La fede ha tre nemici: l'attaccamento alla conoscenza naturale, la paura e il dubbio.
L'attaccamento alla conoscenza naturale ostacola l'azione della fede e impedisce di credere alla sua efficacia. In effetti, sappiamo bene che, per sua natura, l'uomo non può camminare sull'acqua, spostare le montagne, comandare al vento e alla tempesta o resuscitare i morti. La fede non attribuisce alcun peso agli argomenti e alle leggi della natura, essa può fare tutto questo e altro ancora. Analogamente, nell'uomo che si aggrappa alle proprie conoscenze naturali e alle loro conseguenze logiche, la fede rimane impedita. La conoscenza naturale genera la paura e la paura non lascia spazio alla fede. È chiaro che vipere e scorpioni possono nuocere e la loro vista suscita spavento, ma la fede, permette di vederli come creature benedette da Dio e non trova motivo, per avere paura alla loro vista. La scienza dice che il veleno è mortale, ma la fede non riconosce la morte nel veleno. Vediamo così, come la conoscenza limita l'efficacia della fede e la ostacola nell'adempimento delle sue opere.

La paura: prova l'attaccamento a se stessi e l'autocommiserazione, è tra le manifestazioni dell'amore dell'io. È per questo che essa si rivolge contro la fede, l'indebolisce e priva l'uomo dei suoi frutti. La fede è superamento di sé, negazione di sé per poter amare Dio e gli uomini. Il vero credente è colui che ha affidato la propria anima e il proprio corpo a Dio, non teme più nulla, ha posto tutta la propria fiducia nelle promesse veridiche di Dio.

Il dubbio: potremmo pensare che il dubbio sia meno grave della paura, invece è vero il contrario.
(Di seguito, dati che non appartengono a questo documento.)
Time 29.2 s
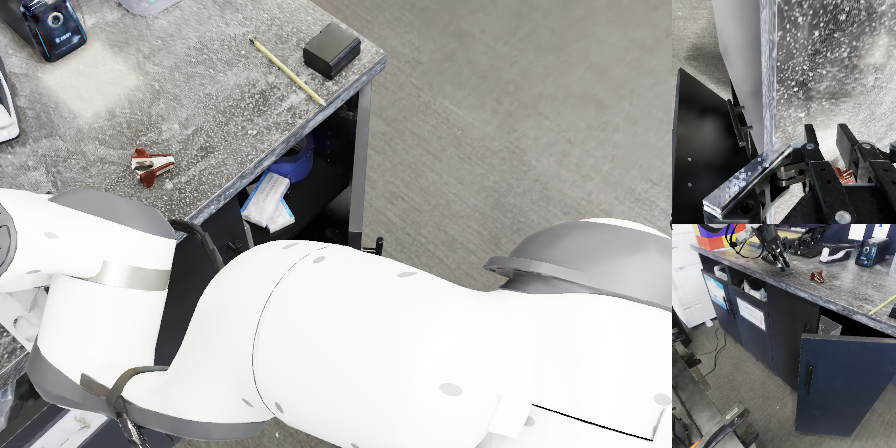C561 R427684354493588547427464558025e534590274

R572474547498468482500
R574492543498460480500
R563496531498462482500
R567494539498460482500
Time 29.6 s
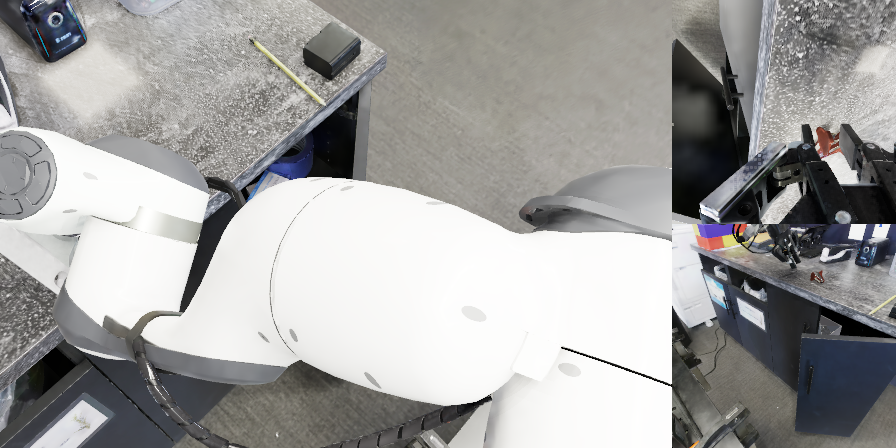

La paura è una forma tra le tante dell'incapacità della conoscenza mentre, il dubbio, è un peccato che tocca Dio direttamente. Equivale a non credere alle sue promesse. È il dubbio a generare la paura. Il dubbio è l'inizio dell'indebolimento della fiducia in Dio e la paura che ne segue è il totale allontanamento da Lui. Il minimo dubbio o la minima esitazione che possano intaccare le nostre preghiere e le nostre richieste è sufficiente a privarci dei frutti dei nostri sforzi: "Domandi però con fede, senza esitare, perché chi esita assomiglia all'onda del mare mossa e agitata dal vento; e non pensi di ricevere qualcosa dal Signore un uomo che ha l'animo oscillante e instabile" (Gc 1,6-7).

La perseveranza nella preghiera è uno dei segni di una fede efficace. Se la fede è la colonna della vita spirituale, la perseveranza fornisce le pietre necessarie a costruire l'edificio. Al fine di percepire l'importanza dello spirito di perseveranza nella preghiera, gettiamo uno sguardo sul sentimento della disperazione. La disperazione è il dato di un orgoglio insensato e di una dura cervice. Prova ne è il fatto che, chi si abbandona alla disperazione, preferisce incorrere in una dannazione eterna seguendo il proprio consiglio con orgoglio e ostinazione, piuttosto che sottomettersi a Dio accogliendo dalle sue mani le dolcezze e le amarezze di questa vita, in vista d'ottenere la corona della vita eterna.
Così, lo spirito di perseveranza appare come un segno di umiltà e di abbandono. L'uomo perseverante nella preghiera e nella devozione, crede di non essere adatto a nulla da se stesso e la sua persona ha poco valore ai suoi occhi. Egli persevera nella sottomissione e nell'obbedienza perché non potrebbe fare altrimenti.
Lo spirito di perseveranza ha origine in un'intima convinzione: la vita è un percorso unico che conduce al regno, e la perseveranza nel cammino è il solo mezzo per giungervi e per superare le difficoltà.
Quanto alla sosta sulla via, qualunque ne sia la ragione, essa manifesta la caduta nelle reti del demonio. Cioè, fintanto che camminate, la luce è con voi e vi guida, ma se vi fermate, le tenebre - l'avversario - vi raggiungono immediatamente.
Tornare indietro su questo cammino è segno della defezione e del fallimento dell'anima, della sua ricaduta nell'orgoglio mortale e del suo consenso a perdersi.
Ma, la cosa più sorprendente è che il riposo di colui che percorre il cammino della pietà e della preghiera, sta nel raddoppiare l'andatura e lo sforzo!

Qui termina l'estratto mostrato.